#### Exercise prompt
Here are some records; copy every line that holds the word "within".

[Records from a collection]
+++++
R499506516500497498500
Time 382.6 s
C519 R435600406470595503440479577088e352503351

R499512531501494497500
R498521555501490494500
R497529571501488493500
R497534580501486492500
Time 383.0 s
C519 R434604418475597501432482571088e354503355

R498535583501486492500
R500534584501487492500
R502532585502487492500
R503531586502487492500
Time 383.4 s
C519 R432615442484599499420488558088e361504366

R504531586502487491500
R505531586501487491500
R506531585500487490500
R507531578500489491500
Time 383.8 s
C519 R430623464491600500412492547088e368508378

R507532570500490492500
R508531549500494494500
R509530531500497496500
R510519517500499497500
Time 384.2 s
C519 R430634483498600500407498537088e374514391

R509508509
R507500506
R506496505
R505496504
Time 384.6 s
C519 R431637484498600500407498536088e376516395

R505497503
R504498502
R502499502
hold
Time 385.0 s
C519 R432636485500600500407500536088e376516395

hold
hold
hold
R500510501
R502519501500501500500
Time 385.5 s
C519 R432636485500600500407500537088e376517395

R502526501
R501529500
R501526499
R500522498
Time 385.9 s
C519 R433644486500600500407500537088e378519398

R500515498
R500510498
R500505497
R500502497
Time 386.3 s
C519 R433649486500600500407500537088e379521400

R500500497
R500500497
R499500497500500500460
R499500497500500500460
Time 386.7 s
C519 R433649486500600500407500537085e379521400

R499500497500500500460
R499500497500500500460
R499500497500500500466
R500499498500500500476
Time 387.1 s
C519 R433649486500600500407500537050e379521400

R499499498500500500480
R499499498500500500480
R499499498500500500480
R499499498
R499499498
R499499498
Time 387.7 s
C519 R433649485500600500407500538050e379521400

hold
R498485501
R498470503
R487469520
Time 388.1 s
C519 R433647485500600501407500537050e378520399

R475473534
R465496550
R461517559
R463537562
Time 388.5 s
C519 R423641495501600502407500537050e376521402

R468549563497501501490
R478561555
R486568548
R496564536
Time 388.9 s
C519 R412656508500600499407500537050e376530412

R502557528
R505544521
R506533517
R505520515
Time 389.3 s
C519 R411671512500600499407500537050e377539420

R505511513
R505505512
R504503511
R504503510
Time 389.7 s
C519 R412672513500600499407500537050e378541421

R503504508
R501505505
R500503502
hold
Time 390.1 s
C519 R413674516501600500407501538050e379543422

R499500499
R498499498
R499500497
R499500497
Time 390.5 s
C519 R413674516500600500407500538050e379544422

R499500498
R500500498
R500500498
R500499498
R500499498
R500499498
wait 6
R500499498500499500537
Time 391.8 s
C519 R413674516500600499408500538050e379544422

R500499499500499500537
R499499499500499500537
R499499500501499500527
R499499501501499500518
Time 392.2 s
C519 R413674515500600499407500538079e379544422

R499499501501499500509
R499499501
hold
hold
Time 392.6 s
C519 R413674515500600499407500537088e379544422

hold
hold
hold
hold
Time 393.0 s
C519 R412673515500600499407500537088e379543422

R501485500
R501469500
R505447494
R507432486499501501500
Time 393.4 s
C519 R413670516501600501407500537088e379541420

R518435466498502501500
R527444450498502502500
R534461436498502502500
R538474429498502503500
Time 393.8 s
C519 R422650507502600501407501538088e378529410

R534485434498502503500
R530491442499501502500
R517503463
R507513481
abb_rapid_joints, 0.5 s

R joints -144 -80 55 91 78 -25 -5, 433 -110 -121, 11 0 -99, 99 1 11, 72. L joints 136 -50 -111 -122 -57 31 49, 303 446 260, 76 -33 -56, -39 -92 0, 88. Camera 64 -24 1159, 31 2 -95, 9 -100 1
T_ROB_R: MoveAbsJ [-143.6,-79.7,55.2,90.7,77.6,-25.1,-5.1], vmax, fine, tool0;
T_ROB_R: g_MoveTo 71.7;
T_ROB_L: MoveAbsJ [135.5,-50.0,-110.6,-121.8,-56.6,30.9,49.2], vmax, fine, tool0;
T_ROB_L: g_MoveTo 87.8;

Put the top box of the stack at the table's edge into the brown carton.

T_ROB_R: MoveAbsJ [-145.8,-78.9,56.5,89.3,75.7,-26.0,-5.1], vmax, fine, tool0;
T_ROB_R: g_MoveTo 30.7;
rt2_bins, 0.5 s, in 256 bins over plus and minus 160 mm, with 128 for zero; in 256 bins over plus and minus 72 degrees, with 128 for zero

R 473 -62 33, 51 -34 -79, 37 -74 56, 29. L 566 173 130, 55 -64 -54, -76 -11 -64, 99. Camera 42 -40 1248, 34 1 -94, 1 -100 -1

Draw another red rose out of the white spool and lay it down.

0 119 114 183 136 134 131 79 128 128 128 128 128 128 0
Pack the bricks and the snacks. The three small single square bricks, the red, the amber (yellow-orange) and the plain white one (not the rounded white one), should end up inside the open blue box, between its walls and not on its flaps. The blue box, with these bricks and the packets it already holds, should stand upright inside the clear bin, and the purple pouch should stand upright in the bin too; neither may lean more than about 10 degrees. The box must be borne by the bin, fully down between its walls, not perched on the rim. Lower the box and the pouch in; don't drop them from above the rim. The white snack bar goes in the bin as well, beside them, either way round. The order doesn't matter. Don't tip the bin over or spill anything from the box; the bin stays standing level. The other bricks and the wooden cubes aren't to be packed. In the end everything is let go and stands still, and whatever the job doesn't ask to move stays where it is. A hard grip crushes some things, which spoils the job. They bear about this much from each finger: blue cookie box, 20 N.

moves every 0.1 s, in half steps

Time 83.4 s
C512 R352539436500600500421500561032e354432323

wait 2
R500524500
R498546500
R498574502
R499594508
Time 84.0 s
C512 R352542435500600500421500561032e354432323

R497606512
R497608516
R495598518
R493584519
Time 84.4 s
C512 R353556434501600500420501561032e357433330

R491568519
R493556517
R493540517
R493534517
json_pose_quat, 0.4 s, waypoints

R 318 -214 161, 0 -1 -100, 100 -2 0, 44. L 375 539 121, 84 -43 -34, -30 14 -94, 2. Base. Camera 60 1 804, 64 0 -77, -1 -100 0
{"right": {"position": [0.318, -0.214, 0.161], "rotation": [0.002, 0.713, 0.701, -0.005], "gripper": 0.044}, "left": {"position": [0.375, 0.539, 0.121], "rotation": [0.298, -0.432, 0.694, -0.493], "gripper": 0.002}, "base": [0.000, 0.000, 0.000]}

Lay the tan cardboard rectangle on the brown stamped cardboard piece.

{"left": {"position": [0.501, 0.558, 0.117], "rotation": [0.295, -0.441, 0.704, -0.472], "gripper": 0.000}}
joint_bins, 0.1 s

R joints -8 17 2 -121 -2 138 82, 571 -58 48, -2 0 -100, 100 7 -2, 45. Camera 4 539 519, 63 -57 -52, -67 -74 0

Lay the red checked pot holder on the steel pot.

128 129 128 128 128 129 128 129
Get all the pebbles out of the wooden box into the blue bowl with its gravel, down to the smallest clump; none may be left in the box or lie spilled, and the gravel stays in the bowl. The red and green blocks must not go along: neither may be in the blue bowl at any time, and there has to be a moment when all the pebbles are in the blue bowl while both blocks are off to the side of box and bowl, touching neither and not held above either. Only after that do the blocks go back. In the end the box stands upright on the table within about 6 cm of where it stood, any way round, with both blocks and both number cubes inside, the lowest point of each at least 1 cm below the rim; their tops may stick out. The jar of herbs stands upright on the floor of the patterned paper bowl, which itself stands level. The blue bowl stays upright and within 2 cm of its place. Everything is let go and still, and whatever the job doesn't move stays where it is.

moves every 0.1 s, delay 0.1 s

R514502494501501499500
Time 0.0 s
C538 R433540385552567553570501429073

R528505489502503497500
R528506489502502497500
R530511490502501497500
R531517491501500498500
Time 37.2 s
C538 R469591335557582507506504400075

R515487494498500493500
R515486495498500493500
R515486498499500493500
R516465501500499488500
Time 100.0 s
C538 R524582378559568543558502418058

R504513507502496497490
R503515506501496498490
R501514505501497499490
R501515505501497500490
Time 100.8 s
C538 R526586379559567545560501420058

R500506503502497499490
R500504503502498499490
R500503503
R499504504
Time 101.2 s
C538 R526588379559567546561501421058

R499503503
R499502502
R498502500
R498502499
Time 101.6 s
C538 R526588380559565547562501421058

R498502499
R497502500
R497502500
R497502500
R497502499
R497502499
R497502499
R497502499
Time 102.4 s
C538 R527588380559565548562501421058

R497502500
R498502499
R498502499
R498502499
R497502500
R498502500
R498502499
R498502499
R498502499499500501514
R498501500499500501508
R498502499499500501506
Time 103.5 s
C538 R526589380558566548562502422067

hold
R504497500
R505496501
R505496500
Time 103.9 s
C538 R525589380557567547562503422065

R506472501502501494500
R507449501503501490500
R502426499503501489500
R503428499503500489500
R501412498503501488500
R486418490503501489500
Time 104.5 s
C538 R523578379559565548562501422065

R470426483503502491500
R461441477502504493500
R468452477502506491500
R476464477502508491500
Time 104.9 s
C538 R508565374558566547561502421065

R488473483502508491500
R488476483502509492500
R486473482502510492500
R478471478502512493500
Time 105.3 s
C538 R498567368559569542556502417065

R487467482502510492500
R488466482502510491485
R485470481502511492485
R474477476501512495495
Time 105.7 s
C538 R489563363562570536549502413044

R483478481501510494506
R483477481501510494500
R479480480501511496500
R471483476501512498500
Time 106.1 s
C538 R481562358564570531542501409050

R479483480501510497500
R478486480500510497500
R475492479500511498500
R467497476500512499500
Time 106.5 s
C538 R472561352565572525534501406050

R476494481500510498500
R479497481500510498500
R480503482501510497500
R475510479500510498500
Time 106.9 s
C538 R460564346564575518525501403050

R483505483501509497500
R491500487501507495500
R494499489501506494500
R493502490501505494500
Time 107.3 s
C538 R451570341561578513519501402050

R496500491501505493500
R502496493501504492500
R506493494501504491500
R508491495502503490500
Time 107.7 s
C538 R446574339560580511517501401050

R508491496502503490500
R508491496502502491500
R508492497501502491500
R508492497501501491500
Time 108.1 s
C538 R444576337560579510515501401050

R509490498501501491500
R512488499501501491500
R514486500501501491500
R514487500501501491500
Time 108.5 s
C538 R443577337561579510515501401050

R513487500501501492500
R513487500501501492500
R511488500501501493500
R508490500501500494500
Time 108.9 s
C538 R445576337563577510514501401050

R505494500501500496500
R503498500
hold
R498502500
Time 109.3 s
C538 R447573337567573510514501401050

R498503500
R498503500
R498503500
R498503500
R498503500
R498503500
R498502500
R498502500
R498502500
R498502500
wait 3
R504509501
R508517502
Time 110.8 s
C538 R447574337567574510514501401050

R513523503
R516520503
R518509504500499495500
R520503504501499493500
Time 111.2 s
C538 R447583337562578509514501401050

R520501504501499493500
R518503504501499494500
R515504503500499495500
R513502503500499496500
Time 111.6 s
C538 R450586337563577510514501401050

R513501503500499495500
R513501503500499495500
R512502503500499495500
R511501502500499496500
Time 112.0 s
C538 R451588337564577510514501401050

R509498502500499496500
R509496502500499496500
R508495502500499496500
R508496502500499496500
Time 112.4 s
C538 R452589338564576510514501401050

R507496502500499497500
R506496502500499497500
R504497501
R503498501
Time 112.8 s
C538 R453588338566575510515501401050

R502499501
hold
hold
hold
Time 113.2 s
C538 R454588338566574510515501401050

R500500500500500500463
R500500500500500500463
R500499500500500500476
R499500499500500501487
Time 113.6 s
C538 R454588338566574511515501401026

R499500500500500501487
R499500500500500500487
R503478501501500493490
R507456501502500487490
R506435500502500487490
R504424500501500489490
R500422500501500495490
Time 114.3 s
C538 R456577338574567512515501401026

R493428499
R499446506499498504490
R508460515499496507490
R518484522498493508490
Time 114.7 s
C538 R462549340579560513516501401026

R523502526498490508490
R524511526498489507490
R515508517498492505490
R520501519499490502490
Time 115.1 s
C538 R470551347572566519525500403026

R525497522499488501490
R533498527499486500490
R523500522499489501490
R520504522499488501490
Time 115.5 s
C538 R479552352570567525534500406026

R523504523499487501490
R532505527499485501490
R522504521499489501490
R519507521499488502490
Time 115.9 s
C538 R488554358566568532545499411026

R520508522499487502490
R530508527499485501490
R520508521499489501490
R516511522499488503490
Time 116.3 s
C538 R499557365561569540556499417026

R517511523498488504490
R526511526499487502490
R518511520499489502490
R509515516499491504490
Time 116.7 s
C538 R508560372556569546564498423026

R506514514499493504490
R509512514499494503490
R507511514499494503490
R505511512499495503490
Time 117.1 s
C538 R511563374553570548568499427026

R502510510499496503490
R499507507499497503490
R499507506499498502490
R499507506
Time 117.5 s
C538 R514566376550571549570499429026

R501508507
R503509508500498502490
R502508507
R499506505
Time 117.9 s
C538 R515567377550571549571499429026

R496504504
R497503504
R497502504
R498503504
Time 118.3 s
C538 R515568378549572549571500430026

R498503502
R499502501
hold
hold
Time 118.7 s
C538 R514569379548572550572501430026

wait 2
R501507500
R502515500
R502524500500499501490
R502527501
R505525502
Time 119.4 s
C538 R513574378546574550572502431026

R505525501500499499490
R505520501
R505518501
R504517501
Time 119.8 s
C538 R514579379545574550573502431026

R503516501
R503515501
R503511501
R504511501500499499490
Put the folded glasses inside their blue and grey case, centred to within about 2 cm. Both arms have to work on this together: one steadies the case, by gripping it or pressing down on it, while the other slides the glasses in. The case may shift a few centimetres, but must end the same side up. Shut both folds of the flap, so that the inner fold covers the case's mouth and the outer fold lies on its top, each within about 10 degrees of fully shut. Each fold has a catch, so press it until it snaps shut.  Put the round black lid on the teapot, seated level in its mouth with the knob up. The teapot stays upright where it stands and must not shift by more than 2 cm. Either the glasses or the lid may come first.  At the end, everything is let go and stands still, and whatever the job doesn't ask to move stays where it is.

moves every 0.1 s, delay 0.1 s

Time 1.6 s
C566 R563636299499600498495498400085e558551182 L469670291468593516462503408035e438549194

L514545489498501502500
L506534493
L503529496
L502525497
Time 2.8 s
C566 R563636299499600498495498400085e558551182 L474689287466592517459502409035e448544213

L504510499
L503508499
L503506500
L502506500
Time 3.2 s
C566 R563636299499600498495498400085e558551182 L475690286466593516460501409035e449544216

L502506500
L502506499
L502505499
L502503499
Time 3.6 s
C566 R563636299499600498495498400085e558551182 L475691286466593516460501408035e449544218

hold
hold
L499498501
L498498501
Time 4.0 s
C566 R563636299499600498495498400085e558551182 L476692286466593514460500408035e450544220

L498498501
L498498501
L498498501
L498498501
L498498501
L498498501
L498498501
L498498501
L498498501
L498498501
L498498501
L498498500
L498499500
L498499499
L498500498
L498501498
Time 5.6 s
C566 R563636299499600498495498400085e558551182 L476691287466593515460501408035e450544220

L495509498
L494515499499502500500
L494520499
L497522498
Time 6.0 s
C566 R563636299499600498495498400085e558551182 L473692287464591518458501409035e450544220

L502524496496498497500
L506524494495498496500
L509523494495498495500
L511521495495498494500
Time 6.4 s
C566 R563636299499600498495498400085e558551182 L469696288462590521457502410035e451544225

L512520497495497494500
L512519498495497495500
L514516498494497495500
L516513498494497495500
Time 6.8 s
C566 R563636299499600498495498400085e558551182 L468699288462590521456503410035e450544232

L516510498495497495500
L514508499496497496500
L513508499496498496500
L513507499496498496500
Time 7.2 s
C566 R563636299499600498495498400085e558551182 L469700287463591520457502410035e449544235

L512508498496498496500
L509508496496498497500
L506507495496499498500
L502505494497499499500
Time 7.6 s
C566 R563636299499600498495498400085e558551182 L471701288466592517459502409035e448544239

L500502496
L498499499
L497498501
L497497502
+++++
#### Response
Get all the pebbles out of the wooden box into the blue bowl with its gravel, down to the smallest clump; none may be left in the box or lie spilled, and the gravel stays in the bowl. The red and green blocks must not go along: neither may be in the blue bowl at any time, and there has to be a moment when all the pebbles are in the blue bowl while both blocks are off to the side of box and bowl, touching neither and not held above either. Only after that do the blocks go back. In the end the box stands upright on the table within about 6 cm of where it stood, any way round, with both blocks and both number cubes inside, the lowest point of each at least 1 cm below the rim; their tops may stick out. The jar of herbs stands upright on the floor of the patterned paper bowl, which itself stands level. The blue bowl stays upright and within 2 cm of its place. Everything is let go and still, and whatever the job doesn't move stays where it is.
Put the folded glasses inside their blue and grey case, centred to within about 2 cm. Both arms have to work on this together: one steadies the case, by gripping it or pressing down on it, while the other slides the glasses in. The case may shift a few centimetres, but must end the same side up. Shut both folds of the flap, so that the inner fold covers the case's mouth and the outer fold lies on its top, each within about 10 degrees of fully shut. Each fold has a catch, so press it until it snaps shut.  Put the round black lid on the teapot, seated level in its mouth with the knob up. The teapot stays upright where it stands and must not shift by more than 2 cm. Either the glasses or the lid may come first.  At the end, everything is let go and stands still, and whatever the job doesn't ask to move stays where it is.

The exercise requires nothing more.